The Booking Calendar plugin for WordPress, widely used for managing appointments and bookings, contains a sensitive information exposure vulnerability identified as CVE-2025-14146. The root cause is a missing authorization check (CWE-862) in the AJAX action 'WPBC_FLEXTIMELINE_NAV'. Specifically, nonce verification, which is a security measure to prevent unauthorized requests, is conditionally disabled by default because the 'booking_is_nonce_at_front_end' option defaults to 'Off'. When the 'booking_is_show_popover_in_timeline_front_end' option is enabled—commonly true in demo installations and optionally enabled by administrators—unauthenticated attackers can invoke this AJAX action to retrieve sensitive booking data. This data includes personally identifiable information (PII) such as customer names, email addresses, phone numbers, and detailed booking information.
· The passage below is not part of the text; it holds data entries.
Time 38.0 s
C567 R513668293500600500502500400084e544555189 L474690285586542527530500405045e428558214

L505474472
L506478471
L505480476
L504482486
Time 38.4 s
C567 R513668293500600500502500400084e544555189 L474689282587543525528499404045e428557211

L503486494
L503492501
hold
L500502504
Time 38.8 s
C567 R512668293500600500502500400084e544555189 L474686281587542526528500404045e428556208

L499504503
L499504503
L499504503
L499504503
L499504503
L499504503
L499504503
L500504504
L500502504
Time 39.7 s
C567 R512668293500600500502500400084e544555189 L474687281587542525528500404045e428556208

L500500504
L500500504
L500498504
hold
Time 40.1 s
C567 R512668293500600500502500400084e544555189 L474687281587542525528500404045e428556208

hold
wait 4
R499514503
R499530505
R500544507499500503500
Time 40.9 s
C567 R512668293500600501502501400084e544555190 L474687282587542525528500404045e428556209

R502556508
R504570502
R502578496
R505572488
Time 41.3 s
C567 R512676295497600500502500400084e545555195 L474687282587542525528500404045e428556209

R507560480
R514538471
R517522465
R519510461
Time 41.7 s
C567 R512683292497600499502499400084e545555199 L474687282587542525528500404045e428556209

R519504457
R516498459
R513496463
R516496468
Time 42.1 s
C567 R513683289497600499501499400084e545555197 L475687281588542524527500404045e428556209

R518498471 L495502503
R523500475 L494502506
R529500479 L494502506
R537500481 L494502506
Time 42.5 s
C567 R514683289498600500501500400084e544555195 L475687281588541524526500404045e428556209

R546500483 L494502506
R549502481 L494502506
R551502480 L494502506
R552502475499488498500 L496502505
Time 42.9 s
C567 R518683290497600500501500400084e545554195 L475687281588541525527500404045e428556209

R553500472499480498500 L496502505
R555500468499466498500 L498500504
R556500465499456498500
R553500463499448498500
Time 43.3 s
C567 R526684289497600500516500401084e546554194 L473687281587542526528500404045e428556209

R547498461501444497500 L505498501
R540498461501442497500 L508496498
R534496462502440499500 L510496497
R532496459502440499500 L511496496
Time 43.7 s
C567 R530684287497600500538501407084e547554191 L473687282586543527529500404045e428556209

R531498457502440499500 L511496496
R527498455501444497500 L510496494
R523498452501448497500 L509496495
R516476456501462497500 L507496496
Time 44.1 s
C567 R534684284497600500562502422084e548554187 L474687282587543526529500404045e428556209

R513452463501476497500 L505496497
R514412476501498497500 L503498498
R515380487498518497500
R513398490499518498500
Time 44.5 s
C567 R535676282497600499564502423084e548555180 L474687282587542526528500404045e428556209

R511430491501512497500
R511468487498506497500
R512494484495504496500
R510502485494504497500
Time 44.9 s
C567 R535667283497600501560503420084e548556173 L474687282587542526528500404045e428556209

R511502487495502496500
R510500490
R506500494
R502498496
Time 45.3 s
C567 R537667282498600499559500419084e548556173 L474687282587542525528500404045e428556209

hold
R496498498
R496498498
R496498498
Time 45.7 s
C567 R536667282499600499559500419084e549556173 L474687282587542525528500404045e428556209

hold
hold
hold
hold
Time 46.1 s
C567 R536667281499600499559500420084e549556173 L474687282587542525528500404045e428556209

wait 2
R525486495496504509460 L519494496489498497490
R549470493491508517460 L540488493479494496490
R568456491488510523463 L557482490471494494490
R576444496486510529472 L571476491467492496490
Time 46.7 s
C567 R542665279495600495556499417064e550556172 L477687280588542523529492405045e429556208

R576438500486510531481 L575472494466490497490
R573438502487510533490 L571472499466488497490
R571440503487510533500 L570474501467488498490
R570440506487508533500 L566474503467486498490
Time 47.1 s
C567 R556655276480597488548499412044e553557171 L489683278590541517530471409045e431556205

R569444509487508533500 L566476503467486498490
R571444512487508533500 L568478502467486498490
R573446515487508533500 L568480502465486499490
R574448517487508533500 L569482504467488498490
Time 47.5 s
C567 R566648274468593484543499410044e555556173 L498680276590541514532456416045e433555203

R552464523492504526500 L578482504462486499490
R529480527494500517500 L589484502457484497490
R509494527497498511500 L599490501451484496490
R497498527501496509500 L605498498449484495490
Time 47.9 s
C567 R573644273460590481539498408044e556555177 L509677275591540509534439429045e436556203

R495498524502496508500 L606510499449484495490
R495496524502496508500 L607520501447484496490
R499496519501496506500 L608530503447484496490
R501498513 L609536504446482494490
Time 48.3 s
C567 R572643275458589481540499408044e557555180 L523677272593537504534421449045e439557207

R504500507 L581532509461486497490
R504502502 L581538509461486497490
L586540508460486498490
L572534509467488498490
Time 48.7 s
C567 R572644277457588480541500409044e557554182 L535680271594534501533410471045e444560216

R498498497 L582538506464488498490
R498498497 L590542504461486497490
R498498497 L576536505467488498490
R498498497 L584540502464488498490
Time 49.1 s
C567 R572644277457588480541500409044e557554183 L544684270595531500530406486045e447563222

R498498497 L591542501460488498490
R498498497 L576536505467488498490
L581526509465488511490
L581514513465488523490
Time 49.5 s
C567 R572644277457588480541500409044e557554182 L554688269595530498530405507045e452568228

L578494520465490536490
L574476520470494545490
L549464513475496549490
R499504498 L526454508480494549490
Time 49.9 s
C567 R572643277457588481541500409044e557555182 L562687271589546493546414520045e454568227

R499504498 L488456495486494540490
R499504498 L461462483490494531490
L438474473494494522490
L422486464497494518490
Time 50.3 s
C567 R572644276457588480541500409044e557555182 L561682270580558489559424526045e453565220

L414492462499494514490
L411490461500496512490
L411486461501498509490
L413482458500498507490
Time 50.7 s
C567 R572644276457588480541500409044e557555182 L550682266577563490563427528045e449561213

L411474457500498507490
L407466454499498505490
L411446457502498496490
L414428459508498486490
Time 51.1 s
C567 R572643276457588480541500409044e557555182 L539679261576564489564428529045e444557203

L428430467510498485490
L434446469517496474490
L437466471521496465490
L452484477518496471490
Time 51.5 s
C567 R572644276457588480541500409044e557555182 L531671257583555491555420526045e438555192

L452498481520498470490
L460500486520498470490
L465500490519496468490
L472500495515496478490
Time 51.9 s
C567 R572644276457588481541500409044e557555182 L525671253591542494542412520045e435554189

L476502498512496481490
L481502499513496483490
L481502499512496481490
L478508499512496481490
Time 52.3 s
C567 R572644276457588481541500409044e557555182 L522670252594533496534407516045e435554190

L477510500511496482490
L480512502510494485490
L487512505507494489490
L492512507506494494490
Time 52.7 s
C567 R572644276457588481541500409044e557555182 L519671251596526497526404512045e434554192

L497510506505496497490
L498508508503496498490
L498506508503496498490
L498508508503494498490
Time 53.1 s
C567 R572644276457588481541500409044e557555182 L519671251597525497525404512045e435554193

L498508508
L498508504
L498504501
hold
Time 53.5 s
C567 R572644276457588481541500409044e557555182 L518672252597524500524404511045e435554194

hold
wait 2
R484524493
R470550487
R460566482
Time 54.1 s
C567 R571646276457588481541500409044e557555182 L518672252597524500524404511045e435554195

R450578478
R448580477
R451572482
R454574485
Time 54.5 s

The vulnerability affects all versions up to and including 10.14.10. The attack vector requires no privileges or user interaction, making it remotely exploitable over the network. While no public exploits have been reported yet, the exposure of sensitive customer data poses significant privacy risks. The CVSS 3.1 score of 5.3 reflects a medium severity, emphasizing the confidentiality impact without affecting system integrity or availability.

For European organizations, this vulnerability poses a significant risk to customer privacy and data protection compliance, particularly under GDPR regulations. Exposure of personal data such as names, emails, and phone numbers can lead to privacy violations, reputational damage, and potential regulatory fines. Organizations using the Booking Calendar plugin on their WordPress sites may inadvertently expose sensitive booking information to unauthenticated attackers. This can undermine customer trust and lead to secondary attacks such as phishing or social engineering. Since the vulnerability does not affect system integrity or availability, operational disruption is unlikely; however, the confidentiality breach alone is critical in the context of European data protection laws. The ease of exploitation and lack of authentication requirements increase the urgency for mitigation. Organizations in sectors with high customer interaction via booking systems—such as hospitality, healthcare, and professional services—are particularly vulnerable.

Administrators should immediately verify the configuration of the Booking Calendar plugin, specifically the 'booking_is_nonce_at_front_end' and 'booking_is_show_popover_in_timeline_front_end' options. Setting 'booking_is_nonce_at_front_end' to 'On' will enforce nonce verification and prevent unauthorized AJAX requests. If possible, disable the 'booking_is_show_popover_in_timeline_front_end' option unless absolutely necessary. Update the plugin to the latest version once a patch is released by wpdevelop. In the interim, restrict access to the AJAX endpoint via web application firewall (WAF) rules or IP whitelisting to limit exposure. Conduct audits of booking data access logs to detect any suspicious activity. Additionally, review and enhance overall WordPress security posture, including limiting plugin usage to trusted sources and regularly monitoring for plugin updates. Inform customers and stakeholders about the potential data exposure and prepare incident response plans in case of exploitation.